KeyBERT, Embedding Models, Enterprise Documents, Keyword extraction, Keyword Selection Method

Abstract

Keyword extraction is widely used in domains such as social media and e-commerce, but its application for enterprise document retrieval remains limited. Most organizations still depend on structured systems or rule-based approaches for indexing, which often lack semantic understanding and scalability. While several techniques like TextRank and RAKE have been explored, few studies assess their effectiveness on operational document retrieval in institutional settings, revealing a research gap. This study investigates the use of KeyBERT to extract keywords from university documents, including SOPs, manuals, and guidelines. KeyBERT leverages transformer-based embeddings to generate semantically relevant keywords and is chosen for its ease of use, model flexibility, and no need for labeled data. Additionally, it supports diversification strategies such as Maximum Marginal Relevance (MMR) and MaxSum to reduce redundancy and enhance keyword variety.
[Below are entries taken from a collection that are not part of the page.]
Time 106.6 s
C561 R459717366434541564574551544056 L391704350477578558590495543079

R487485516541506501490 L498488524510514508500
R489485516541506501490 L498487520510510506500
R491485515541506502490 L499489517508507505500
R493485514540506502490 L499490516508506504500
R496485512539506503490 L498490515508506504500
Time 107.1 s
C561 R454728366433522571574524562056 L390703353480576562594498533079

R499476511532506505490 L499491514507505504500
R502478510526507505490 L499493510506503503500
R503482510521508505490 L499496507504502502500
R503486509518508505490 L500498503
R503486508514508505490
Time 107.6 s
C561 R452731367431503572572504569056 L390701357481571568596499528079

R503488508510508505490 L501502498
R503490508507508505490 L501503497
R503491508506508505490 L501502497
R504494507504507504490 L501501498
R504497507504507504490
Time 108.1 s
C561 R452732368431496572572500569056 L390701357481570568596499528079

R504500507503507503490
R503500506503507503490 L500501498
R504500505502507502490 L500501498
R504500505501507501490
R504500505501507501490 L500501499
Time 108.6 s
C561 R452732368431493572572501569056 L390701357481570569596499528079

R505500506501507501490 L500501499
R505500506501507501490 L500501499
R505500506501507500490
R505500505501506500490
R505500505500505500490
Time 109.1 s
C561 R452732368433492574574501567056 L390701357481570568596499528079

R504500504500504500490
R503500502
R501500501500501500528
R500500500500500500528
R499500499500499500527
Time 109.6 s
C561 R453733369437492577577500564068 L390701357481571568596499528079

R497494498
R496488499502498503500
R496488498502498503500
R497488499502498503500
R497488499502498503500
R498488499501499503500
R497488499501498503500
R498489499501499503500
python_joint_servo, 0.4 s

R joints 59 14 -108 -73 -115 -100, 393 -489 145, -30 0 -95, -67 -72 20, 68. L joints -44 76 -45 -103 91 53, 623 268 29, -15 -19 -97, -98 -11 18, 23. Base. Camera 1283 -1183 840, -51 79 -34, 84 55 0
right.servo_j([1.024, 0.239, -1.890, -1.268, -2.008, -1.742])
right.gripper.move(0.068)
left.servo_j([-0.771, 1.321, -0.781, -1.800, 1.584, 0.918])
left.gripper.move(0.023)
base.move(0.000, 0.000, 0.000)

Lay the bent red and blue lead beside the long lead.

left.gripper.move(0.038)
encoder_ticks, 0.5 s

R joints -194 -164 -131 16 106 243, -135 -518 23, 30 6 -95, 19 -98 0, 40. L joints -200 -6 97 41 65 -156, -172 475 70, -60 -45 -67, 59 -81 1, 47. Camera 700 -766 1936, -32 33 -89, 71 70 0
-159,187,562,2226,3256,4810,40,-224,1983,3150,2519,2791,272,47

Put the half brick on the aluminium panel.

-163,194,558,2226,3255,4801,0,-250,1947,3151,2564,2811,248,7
We evaluate six embedding models combined with three keyword selection methods: Cosine similarity, MMR, and MaxSum. The best F1 score of 0.78 is achieved using Cosine with the paraphrase-MiniLM-L3-v2 model, along with an average extraction time of 184.02 seconds. These findings highlight the effectiveness of combining lightweight embeddings with strategic keyword selection for enterprise-scale document indexing.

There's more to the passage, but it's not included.